Piosenkę w mediach słuchałam podczas pisania tego rozdziału, ale w treści nie ma do niej nawiązań.
Wyjście z domu z Narcyzem było jednocześnie i prostsze i trudniejsze, niż się wydawało. Prostsze, bo sposób na opuszczenie posiadłości przez ducha nie był wcale skomplikowany ani trudny do realizacji i wyglądał mniej więcej tak, jak procedura wpuszczenia go do kręgu solnego, a trudniejsze, bo... Narcyz to Narcyz. Odkrywczo to nie brzmi, ale taka prawda. Najpierw zalał mnie masą wątpliwości odnośnie Eriki, a następnie usiłował przekonać, że to na pewno pułapka i lepiej, aby on tam nie szedł.

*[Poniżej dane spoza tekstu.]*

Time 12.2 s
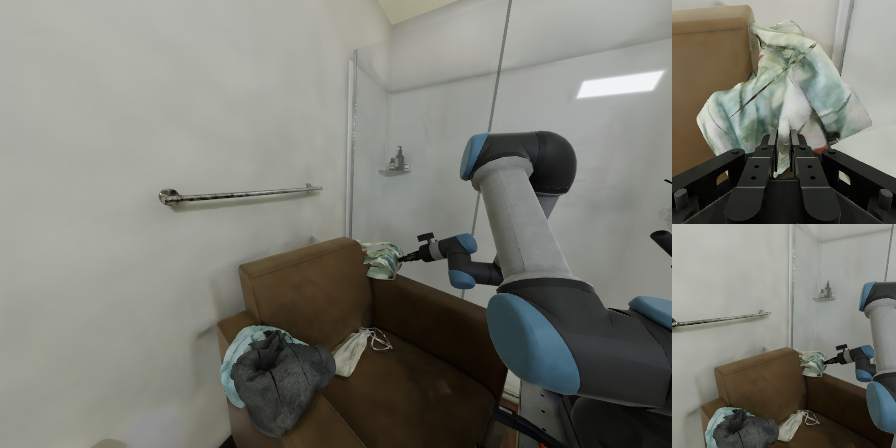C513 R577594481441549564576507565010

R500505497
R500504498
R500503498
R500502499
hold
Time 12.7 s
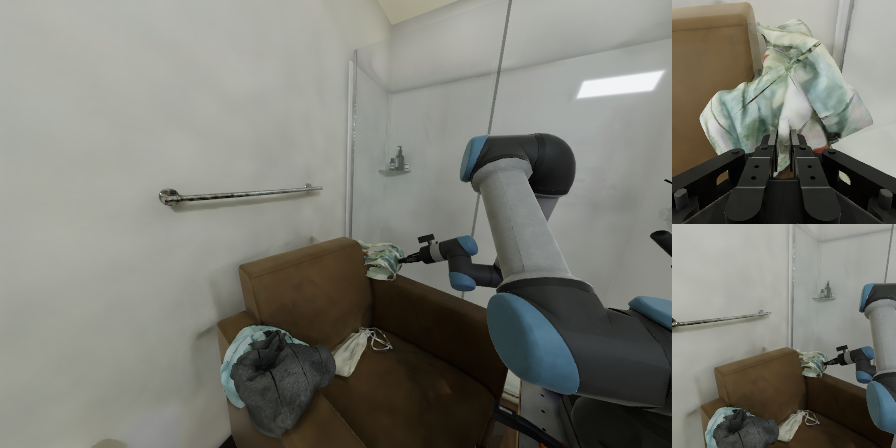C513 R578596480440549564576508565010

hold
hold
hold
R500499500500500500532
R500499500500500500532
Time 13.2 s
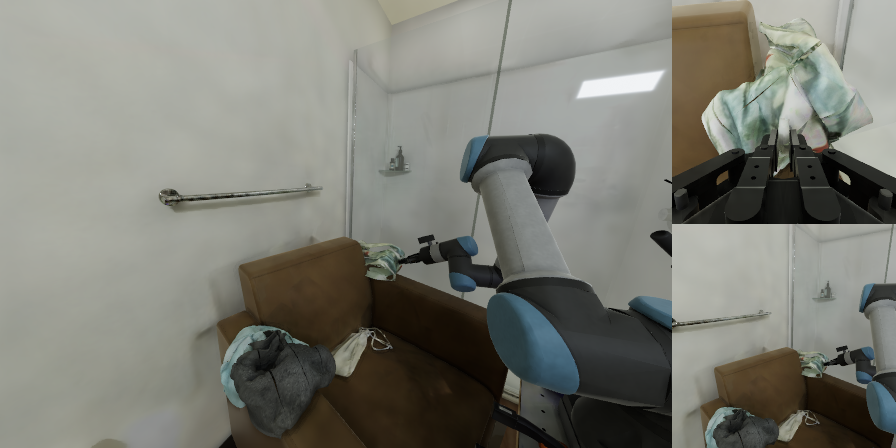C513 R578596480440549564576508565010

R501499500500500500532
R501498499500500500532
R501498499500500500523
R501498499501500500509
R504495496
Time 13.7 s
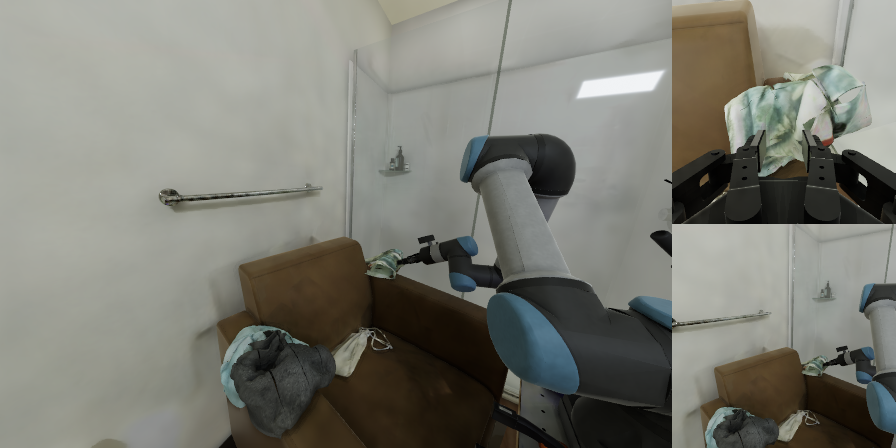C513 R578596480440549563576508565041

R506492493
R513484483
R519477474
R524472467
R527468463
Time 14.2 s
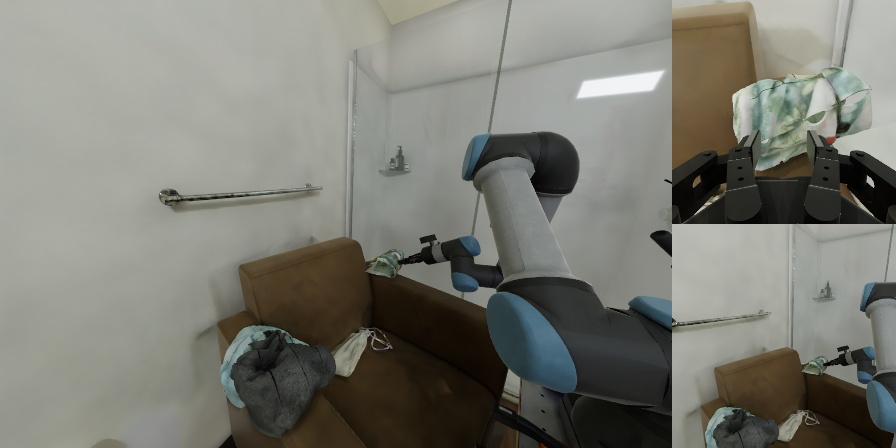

Nie, żebym był zdziwiony jego postawą: Narcyz nie miał przez ostatnie lata najmniejszego pojęcia, że jest w stanie wyjść z tego domu. Prawdę mówiąc, i tak nie byłby w stanie zrobić tego samowolnie, ale wyobrażam sobie, w jakim musi być teraz szoku, w milczeniu przemierzając ze mną prawie puste ulice. Jest w najbardziej materialnej formie, w jakiej może być, ubrany w nieco przymałą (bo moją) czarną bluzę z zarzuconym na głowę kapturem. Jest ciemno, więc mimo wszystko szklanooki może uchodzić za człowieka, choć gdybym spotkał go w jakimś odosobnionym zaułku, z pewnością bym się zaniepokoił, bo wciąż bije od niego chłód i aura niezadowolenia. Zdecydowanie nie chciałbym się do niego zbliżać, gdybym go nie znał, choć w gruncie rzeczy i tak nie mam ochoty mieć z nim zbyt wiele wspólnego.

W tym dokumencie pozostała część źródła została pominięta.